Let's figure out which is the case! Clone the mutated rabbit and breed it with its clone. (Yeah, sex chromosomes are not simulated. Makes experimentation easier... and weirder.) If the dark gene was destroyed none of the offspring should have a dark leg. If the bright gene was added it should be inherited by 3 out of 4 offspring. This is because each parent passes this gene on with a 50% probability and if either of them does, the offspring will have a bright leg.
This is already Mendelian inheritance but you could carry on crossing specimen from later generations and verify the statistics predicted by the theory. Gregor Mendel cultivated 29,000 pea plants — see if you can make do with less!
Regrets
I have basically managed to finish one of three pillars intended as the basis of the game. The missing two are:
Intermediate genetic manipulation. The Digitalizer gives absolute control but is no fun to use. I had planned some tools to fill the gap between the Mutator and the Digitalizer. A Sequencer that would report the list of genes found in a DNA. An Autopsy service that would destroy a creature and provide body part-level information (maybe break up the DNA into per-part fragments). A Retrovirus designer that would allow you to replace some sequences with others in a creature.
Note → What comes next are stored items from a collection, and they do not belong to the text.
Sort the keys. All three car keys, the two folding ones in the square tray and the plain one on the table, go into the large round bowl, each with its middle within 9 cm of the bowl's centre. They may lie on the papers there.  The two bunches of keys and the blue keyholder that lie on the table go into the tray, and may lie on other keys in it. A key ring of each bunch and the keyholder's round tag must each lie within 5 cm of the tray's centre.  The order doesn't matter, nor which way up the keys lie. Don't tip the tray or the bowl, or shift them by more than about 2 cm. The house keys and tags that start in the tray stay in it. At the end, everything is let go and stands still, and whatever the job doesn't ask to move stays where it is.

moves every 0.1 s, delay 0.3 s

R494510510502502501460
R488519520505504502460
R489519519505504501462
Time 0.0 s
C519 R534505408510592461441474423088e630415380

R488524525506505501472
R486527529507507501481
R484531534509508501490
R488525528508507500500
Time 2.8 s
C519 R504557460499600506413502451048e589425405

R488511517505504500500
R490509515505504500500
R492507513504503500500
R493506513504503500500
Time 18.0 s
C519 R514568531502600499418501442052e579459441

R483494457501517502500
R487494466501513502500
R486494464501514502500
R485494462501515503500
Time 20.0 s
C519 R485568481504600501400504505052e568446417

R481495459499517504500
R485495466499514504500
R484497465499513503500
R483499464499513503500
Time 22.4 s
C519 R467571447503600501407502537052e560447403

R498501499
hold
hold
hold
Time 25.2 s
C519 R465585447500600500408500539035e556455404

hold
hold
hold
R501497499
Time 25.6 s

Outside world. An environment into which you can throw your creations and have them solve problems. You could control them through a Controller where you bind sequences to keys on your keyboard. Pressing the key would activate the part that has that sequence. You would capture new creatures (with exciting new genetic material) from this outside world, probably by beating them up.
I am not sure how I could have fit these in the week. I am not Cosmologicon :). I probably aimed too high. Tuning the genetics soaked up a lot of time and it could not be skipped since it is the core of the game. Features that can soak up indefinite amounts of time are the number one enemy in PyWeek in my opinion.
I also spent quite some time on the UI. I did not use a toolkit because I can write the line for checking where the user clicked faster than I can figure out a toolkit. Turns out a UI with drag and drop, vertical and horizontal containers and all this stuff is a bit more work — looks like it clocks in at 300 lines. Also it took me ages to draw the graphical elements. And I don't even have a button click animation!
Ah, and I only realized on Saturday that saving the game is not as easy as pickle.dump(game, file('save_game', 'w')) when every object references a few sprites :).